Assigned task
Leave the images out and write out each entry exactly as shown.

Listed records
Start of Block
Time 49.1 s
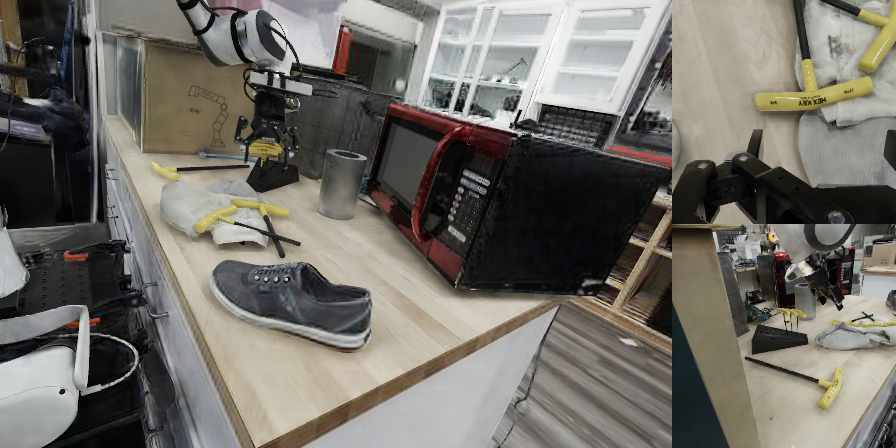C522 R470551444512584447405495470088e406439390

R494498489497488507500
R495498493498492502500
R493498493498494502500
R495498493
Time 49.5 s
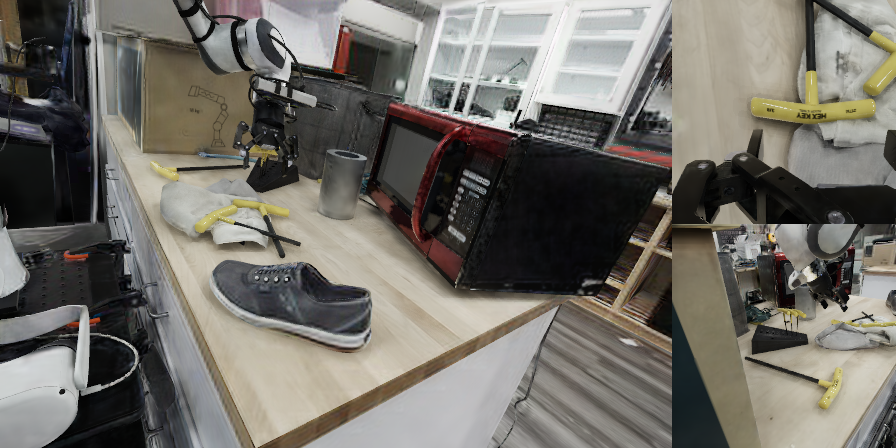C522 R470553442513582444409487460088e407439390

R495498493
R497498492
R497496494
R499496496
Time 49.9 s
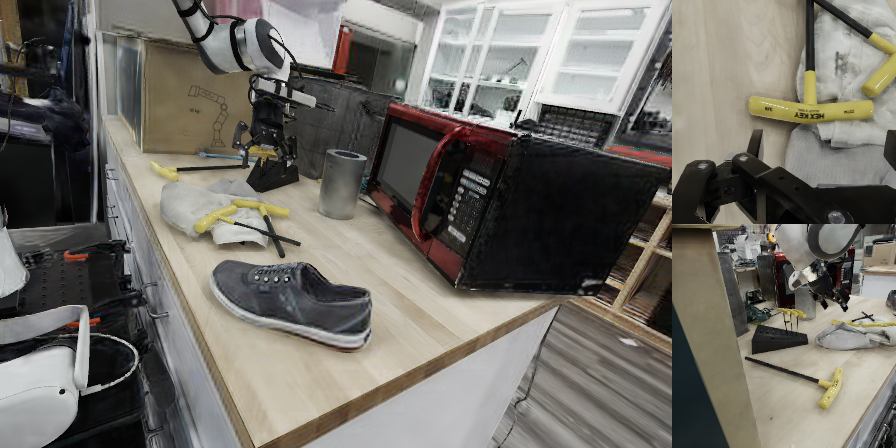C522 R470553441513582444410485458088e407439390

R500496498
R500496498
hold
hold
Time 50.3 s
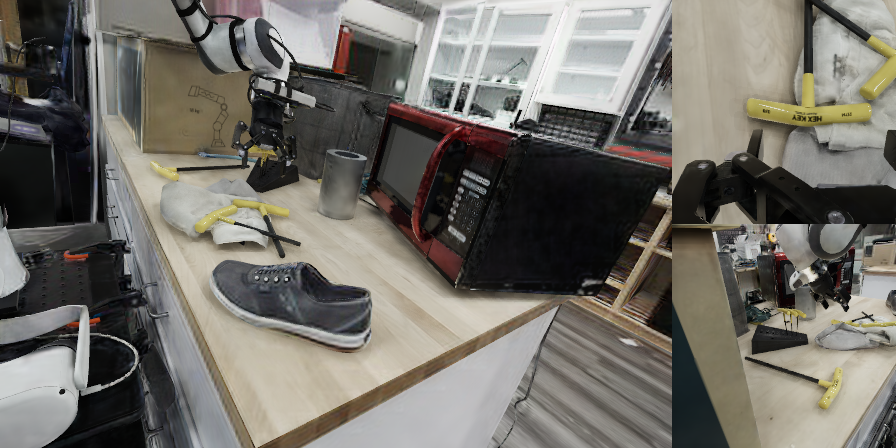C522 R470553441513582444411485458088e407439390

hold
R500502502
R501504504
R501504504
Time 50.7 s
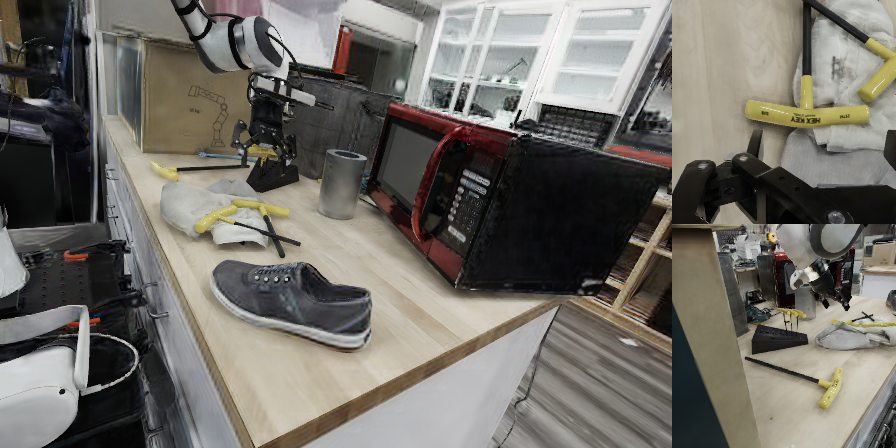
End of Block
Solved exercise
Time 49.1 s
C522 R470551444512584447405495470088e406439390

R494498489497488507500
R495498493498492502500
R493498493498494502500
R495498493
Time 49.5 s
C522 R470553442513582444409487460088e407439390

R495498493
R497498492
R497496494
R499496496
Time 49.9 s
C522 R470553441513582444410485458088e407439390

R500496498
R500496498
hold
hold
Time 50.3 s
C522 R470553441513582444411485458088e407439390

hold
R500502502
R501504504
R501504504
Time 50.7 s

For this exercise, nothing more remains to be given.